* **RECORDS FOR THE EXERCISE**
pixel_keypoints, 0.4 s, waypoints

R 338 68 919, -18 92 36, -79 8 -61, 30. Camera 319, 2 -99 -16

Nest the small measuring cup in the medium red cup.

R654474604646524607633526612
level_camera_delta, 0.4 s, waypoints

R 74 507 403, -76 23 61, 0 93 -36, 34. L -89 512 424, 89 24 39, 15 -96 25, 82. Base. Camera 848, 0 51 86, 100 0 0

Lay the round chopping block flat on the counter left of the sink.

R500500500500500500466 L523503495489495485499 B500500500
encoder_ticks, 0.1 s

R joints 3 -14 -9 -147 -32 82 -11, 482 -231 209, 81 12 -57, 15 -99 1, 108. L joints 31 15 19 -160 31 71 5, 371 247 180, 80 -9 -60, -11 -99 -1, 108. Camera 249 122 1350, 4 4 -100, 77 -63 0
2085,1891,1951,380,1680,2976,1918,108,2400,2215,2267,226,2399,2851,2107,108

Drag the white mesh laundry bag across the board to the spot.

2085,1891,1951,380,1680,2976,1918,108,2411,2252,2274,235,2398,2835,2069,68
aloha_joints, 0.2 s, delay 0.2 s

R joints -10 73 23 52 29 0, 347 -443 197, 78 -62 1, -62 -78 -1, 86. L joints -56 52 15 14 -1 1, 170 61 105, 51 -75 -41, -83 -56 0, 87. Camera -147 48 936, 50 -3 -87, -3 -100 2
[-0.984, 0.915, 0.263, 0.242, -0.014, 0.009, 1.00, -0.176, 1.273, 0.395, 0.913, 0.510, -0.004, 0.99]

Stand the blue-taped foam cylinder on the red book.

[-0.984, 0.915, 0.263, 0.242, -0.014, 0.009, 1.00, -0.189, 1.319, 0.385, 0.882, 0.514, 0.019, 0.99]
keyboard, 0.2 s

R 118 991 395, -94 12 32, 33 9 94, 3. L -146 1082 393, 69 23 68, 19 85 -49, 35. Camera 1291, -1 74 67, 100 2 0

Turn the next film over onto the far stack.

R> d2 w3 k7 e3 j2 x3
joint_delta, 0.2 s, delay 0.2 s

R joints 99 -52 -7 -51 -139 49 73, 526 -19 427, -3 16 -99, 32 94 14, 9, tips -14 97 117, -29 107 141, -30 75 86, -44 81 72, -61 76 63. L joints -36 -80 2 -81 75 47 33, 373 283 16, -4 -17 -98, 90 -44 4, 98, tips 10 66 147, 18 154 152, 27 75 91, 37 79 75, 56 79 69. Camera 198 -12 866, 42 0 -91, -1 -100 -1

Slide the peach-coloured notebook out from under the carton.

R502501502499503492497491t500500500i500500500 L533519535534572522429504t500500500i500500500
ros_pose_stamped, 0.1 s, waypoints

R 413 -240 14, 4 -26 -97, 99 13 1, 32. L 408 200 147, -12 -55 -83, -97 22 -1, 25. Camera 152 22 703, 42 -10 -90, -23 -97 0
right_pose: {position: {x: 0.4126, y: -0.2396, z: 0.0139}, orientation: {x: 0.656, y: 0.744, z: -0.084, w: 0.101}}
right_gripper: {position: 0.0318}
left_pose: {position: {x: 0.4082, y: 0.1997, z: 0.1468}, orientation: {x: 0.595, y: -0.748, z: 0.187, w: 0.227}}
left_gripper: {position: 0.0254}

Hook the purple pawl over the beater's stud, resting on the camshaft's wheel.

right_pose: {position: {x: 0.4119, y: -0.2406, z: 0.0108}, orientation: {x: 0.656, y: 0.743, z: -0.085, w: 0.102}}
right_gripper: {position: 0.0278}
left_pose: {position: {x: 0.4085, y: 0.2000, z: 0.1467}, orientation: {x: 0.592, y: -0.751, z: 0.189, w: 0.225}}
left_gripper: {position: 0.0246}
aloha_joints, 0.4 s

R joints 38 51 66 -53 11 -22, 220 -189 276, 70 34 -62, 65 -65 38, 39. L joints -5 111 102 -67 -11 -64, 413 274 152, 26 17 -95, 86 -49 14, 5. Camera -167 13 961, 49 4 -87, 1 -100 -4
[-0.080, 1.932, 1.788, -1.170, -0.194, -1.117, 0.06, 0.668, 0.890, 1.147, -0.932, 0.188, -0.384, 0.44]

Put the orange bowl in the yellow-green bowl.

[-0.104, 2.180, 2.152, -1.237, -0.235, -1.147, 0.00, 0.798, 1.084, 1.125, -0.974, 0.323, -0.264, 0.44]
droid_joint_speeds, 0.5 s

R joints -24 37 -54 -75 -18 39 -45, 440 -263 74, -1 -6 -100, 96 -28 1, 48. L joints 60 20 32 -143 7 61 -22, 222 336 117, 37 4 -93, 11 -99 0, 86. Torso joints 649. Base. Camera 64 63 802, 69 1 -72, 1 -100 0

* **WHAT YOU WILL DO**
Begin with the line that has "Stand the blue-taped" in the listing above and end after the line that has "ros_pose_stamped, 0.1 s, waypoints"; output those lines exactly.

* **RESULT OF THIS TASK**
Stand the blue-taped foam cylinder on the red book.

[-0.984, 0.915, 0.263, 0.242, -0.014, 0.009, 1.00, -0.189, 1.319, 0.385, 0.882, 0.514, 0.019, 0.99]
keyboard, 0.2 s

R 118 991 395, -94 12 32, 33 9 94, 3. L -146 1082 393, 69 23 68, 19 85 -49, 35. Camera 1291, -1 74 67, 100 2 0

Turn the next film over onto the far stack.

R> d2 w3 k7 e3 j2 x3
joint_delta, 0.2 s, delay 0.2 s

R joints 99 -52 -7 -51 -139 49 73, 526 -19 427, -3 16 -99, 32 94 14, 9, tips -14 97 117, -29 107 141, -30 75 86, -44 81 72, -61 76 63. L joints -36 -80 2 -81 75 47 33, 373 283 16, -4 -17 -98, 90 -44 4, 98, tips 10 66 147, 18 154 152, 27 75 91, 37 79 75, 56 79 69. Camera 198 -12 866, 42 0 -91, -1 -100 -1

Slide the peach-coloured notebook out from under the carton.

R502501502499503492497491t500500500i500500500 L533519535534572522429504t500500500i500500500
ros_pose_stamped, 0.1 s, waypoints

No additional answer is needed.